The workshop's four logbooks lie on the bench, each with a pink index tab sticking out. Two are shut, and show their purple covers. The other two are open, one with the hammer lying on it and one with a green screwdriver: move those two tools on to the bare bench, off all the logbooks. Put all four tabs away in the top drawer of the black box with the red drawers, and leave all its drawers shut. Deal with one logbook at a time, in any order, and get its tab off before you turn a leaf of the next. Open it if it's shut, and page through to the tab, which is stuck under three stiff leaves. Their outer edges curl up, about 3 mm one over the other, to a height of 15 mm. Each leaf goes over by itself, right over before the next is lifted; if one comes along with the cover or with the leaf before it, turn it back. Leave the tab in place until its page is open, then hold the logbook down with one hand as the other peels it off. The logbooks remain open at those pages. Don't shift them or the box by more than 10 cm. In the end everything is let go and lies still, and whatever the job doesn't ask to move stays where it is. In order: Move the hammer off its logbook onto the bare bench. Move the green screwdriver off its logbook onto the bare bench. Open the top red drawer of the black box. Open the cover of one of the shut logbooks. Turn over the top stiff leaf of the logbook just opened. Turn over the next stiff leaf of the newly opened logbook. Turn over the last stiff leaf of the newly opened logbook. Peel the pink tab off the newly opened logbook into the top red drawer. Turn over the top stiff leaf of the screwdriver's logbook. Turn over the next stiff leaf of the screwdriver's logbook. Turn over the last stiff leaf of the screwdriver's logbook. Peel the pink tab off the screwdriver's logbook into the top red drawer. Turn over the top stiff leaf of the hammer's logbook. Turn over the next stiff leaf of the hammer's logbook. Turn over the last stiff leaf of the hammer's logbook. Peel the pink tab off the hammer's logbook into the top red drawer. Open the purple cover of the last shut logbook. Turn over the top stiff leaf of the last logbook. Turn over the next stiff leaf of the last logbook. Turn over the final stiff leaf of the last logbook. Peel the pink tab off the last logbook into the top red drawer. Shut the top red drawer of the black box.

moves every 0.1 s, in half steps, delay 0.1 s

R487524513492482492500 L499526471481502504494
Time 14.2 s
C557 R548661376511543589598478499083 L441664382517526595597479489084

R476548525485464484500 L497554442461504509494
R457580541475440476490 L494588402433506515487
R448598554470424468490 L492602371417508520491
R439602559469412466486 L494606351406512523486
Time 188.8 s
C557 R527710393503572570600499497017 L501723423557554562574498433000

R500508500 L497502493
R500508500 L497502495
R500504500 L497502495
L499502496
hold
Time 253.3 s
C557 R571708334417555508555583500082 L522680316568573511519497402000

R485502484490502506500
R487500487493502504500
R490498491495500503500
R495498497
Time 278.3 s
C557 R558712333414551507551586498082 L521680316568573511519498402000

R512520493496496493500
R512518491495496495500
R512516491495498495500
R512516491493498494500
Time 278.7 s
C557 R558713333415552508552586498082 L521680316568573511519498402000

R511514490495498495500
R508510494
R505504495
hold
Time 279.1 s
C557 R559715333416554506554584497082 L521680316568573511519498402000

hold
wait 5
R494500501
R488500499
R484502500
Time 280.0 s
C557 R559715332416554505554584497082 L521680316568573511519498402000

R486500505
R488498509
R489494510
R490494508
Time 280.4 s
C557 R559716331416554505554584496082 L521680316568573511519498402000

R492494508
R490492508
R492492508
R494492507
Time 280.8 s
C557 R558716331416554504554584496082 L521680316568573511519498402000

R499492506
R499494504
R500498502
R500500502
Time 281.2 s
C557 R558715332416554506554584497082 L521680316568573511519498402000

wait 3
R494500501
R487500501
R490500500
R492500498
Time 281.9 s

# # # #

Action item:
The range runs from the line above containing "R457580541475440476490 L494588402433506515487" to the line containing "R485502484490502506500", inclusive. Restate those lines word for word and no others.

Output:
R457580541475440476490 L494588402433506515487
R448598554470424468490 L492602371417508520491
R439602559469412466486 L494606351406512523486
Time 188.8 s
C557 R527710393503572570600499497017 L501723423557554562574498433000

R500508500 L497502493
R500508500 L497502495
R500504500 L497502495
L499502496
hold
Time 253.3 s
C557 R571708334417555508555583500082 L522680316568573511519497402000

R485502484490502506500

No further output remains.